"There are times when you must be firm with a woman, aren't there? And the time has come for you to be firm!" The color in his cheeks deepened. He knew what to do with his men on the knoll, but not what to do in the present situation. "This is our home; our home is our country. Here we remain; but, naturally, we don't propose to stick our heads out of the windows in a shower of shrapnel bullets," she continued. "Even your soldiers are not so zealous for death but they fight behind sand-bags. They are not like Mohammedan fatalists who so love to die for their illusions that they bare their breasts to bullets. We have already arranged sleeping-quarters in the rear. Good night!"
She held out her hand with a smile of conventional pleasantry. Had it not been for the sound of firing, which still continued, and for the walls denuded of pictures, they might have been parting at the head of the stairs at a house-party. She stopped half-way up in an impulse to call back happily:
"You see, masculine firmness did calm feminine hysteria!"
"Oh, Miss Galland!" he exclaimed. "Miss Galland, you are beyond me!"
"What a pose! How foolish to break out in that way!" she thought angrily, as she hastened up the rest of the flight and along the corridor. "To him of all men! A pattern-plate of an officer, who never has had anything but a military thought! But everything is pose! Everything is abnormal! And sleep? Sleep is a pose, too. I feel as if my eyes would remain open forever. Oh, I wish they would begin the fighting and tear the house to pieces if they are going to! I wish—"
She was at the door of her mother's room, which was like an antique shop. Old plates lay on top of old tables, with vases on the floor under the tables. Surrounded by her treasures, Mrs. Galland awaited the attack; not as a soldier awaits it, but as that venerable Roman senator of the story faced the barbarous Gauls—neither disputing the power of their spears nor yielding the self-respect of his own mind and soul. She had lain down in her wrapper for the night, and the light from a single candle—she still favored candles—revealed her features calm and philosophical among the pillows. Yet the magic of war, reaching deep into hidden emotions, had her also under its spell. Her voice was at once more tender and vital.
"Marta, I see that you are all on wires!"
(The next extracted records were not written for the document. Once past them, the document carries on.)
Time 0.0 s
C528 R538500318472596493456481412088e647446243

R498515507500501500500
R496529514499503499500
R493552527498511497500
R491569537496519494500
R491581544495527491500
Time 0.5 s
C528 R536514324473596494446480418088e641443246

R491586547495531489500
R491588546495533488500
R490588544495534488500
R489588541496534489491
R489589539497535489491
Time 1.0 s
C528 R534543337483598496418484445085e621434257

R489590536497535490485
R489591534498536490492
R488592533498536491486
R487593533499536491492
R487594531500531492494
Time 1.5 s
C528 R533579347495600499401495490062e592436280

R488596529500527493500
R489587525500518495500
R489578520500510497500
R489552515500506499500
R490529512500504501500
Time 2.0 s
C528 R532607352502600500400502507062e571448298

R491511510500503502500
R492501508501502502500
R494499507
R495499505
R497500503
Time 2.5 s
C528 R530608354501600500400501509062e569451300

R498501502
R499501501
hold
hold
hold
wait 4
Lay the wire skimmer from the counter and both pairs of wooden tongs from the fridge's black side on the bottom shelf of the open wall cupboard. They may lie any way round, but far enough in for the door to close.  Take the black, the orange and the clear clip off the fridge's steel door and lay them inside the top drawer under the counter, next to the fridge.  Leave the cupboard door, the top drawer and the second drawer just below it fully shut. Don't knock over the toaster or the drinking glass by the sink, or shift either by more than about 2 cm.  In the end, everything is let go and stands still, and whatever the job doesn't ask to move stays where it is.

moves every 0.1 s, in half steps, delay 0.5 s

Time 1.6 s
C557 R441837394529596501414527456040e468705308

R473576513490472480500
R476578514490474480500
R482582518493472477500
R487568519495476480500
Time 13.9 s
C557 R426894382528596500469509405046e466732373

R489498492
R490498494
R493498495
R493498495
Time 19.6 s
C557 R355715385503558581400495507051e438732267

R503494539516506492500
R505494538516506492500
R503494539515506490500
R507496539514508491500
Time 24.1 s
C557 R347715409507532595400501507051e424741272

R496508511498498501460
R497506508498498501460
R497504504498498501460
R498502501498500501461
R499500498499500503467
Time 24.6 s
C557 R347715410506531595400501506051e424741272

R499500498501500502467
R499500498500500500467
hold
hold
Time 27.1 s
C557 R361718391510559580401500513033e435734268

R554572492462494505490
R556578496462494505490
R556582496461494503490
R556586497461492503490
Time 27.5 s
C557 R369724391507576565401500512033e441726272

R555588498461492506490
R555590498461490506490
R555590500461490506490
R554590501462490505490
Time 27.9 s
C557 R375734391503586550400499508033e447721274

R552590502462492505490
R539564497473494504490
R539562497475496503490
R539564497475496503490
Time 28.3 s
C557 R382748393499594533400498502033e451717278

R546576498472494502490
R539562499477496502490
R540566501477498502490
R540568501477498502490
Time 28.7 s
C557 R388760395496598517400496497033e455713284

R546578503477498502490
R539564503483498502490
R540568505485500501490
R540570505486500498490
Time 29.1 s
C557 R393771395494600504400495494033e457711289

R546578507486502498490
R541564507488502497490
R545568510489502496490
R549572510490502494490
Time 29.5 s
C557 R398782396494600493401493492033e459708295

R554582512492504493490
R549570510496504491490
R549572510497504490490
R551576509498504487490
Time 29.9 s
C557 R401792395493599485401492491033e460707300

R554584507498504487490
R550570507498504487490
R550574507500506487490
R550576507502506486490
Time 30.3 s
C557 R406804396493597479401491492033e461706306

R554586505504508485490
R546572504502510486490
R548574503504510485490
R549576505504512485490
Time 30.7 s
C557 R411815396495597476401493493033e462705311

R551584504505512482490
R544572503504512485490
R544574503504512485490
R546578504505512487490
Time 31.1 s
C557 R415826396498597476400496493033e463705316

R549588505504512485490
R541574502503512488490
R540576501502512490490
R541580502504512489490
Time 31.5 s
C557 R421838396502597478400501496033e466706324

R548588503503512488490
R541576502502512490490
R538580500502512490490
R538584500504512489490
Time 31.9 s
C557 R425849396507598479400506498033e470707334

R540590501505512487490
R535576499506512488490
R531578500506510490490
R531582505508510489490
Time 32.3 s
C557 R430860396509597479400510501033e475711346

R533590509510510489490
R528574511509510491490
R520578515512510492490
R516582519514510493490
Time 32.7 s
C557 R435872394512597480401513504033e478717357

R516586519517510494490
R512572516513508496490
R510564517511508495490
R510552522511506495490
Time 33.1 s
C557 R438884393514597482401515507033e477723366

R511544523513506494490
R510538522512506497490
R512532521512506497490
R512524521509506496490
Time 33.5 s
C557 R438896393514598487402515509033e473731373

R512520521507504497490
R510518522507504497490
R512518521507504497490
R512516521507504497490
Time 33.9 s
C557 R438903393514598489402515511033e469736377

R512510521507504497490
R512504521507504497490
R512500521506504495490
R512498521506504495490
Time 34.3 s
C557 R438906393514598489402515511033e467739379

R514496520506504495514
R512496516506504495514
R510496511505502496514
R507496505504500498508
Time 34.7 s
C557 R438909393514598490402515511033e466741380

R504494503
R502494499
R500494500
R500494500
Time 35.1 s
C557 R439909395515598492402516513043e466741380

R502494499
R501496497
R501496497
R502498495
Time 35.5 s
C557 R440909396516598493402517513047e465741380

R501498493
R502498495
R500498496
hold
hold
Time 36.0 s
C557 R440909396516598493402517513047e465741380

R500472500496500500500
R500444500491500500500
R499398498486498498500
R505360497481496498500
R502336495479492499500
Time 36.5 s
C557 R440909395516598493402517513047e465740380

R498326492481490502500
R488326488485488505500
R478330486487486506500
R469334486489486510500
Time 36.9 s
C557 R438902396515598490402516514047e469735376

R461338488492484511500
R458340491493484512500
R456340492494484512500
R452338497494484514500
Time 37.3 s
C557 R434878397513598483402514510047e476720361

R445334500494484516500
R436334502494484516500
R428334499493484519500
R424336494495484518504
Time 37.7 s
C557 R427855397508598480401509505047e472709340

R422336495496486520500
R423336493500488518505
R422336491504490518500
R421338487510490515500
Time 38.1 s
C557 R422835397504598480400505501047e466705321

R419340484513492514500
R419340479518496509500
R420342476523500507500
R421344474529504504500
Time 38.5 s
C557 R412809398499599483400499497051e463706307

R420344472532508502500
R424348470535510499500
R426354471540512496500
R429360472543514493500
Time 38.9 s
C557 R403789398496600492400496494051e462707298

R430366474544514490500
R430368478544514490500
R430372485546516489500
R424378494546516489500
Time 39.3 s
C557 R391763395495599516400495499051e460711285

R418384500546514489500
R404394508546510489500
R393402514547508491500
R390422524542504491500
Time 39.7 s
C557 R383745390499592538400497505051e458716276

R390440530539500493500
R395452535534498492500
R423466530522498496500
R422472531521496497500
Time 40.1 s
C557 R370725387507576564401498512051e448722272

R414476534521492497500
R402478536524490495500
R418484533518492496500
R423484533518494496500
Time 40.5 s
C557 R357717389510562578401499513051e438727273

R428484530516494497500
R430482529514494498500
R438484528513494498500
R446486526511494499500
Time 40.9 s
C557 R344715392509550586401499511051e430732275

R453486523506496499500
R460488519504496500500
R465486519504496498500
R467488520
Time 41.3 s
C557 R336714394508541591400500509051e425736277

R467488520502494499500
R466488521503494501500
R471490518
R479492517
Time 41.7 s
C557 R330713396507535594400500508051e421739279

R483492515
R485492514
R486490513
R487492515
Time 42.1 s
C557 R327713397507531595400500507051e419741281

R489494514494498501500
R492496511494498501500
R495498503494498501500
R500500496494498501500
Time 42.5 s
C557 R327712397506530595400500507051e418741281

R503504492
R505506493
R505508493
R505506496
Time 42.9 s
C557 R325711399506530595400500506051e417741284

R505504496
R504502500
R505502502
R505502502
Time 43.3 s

"Yes; jangling wires, every one, jangling every second out of tune," Marta acquiesced.
"Marta, my father"—her father had been a premier of the Browns—"always said that you may enjoy the luxury of fussing over little things, for they don't count much one way or another; but about big things you must never fuss or you will not be worthy of big things. Marta, you cannot stop a railroad train with your hands. This is not the first war on earth and we are not the first women who ever thought that war was wrong. Each of us has his work to do and you will have yours. It does no good to tire yourself out and fly to pieces, even if you do know so much and have been around the world."
She smiled as a woman of sixty, who has a secret heart-break that she had never given her husband a son, may smile at a daughter who is both son and daughter to her, and her plump hand, all curves like her plump face and her plump body, spread open in appeal.